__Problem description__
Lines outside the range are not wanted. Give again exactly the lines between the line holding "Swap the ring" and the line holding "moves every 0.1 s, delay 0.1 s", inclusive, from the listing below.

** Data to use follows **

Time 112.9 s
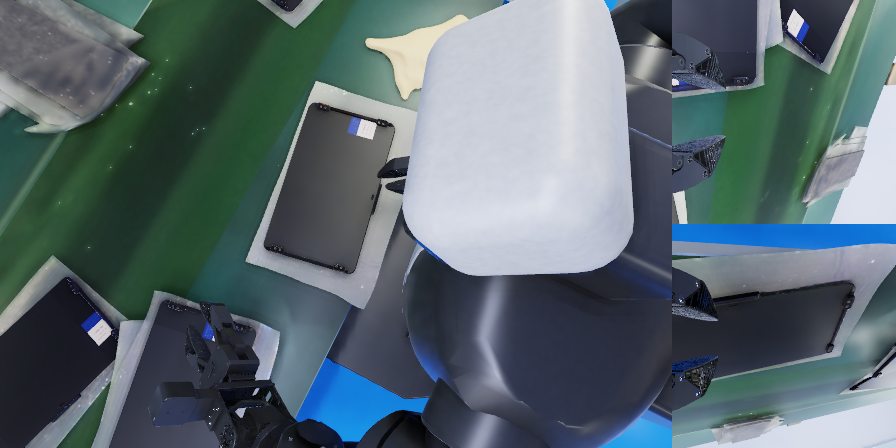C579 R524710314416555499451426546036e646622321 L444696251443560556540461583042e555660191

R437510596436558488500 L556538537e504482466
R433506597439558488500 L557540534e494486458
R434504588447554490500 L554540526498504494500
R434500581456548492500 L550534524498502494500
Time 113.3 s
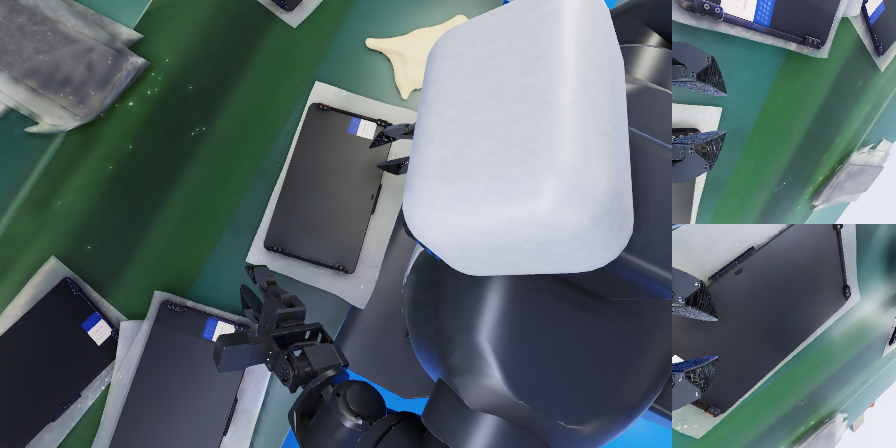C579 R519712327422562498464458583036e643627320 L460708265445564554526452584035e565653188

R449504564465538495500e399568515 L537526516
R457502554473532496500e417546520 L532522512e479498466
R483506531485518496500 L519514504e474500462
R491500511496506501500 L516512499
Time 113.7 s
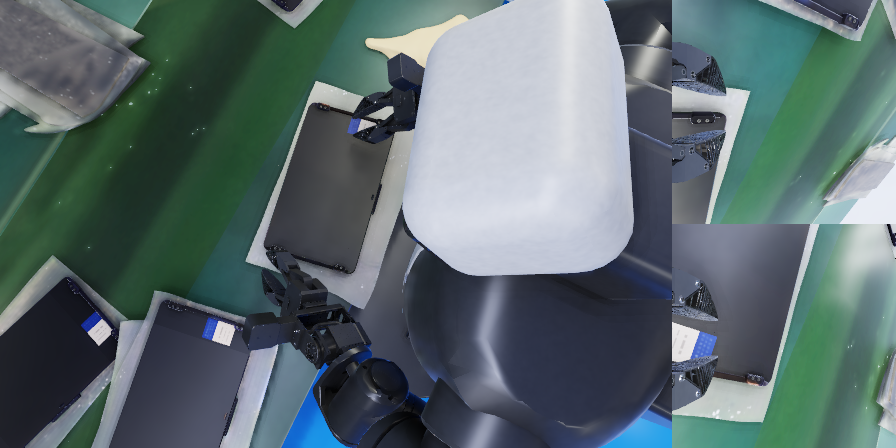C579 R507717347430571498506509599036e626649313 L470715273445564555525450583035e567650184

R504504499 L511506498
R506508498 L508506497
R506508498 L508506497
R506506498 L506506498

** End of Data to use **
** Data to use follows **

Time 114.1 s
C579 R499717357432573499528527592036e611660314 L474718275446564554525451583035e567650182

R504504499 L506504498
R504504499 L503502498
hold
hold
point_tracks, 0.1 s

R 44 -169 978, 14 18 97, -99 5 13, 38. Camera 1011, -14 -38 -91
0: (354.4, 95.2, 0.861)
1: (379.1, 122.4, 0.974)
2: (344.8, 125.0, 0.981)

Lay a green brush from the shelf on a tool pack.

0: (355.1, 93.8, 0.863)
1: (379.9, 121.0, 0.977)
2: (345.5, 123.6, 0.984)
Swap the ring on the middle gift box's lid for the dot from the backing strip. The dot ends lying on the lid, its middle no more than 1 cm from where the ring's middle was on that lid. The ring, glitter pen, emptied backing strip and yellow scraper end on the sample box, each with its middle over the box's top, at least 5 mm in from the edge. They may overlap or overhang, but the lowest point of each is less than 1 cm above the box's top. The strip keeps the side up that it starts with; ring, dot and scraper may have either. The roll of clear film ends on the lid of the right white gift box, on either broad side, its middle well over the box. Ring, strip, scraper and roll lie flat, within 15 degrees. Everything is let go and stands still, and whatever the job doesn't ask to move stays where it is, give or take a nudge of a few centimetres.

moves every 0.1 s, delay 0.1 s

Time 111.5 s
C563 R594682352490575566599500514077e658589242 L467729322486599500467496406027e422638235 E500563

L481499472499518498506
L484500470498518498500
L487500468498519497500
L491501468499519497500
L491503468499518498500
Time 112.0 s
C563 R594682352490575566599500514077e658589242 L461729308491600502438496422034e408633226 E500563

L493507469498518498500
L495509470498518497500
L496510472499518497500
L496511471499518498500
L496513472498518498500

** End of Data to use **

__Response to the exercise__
Swap the ring on the middle gift box's lid for the dot from the backing strip. The dot ends lying on the lid, its middle no more than 1 cm from where the ring's middle was on that lid. The ring, glitter pen, emptied backing strip and yellow scraper end on the sample box, each with its middle over the box's top, at least 5 mm in from the edge. They may overlap or overhang, but the lowest point of each is less than 1 cm above the box's top. The strip keeps the side up that it starts with; ring, dot and scraper may have either. The roll of clear film ends on the lid of the right white gift box, on either broad side, its middle well over the box. Ring, strip, scraper and roll lie flat, within 15 degrees. Everything is let go and stands still, and whatever the job doesn't ask to move stays where it is, give or take a nudge of a few centimetres.

moves every 0.1 s, delay 0.1 s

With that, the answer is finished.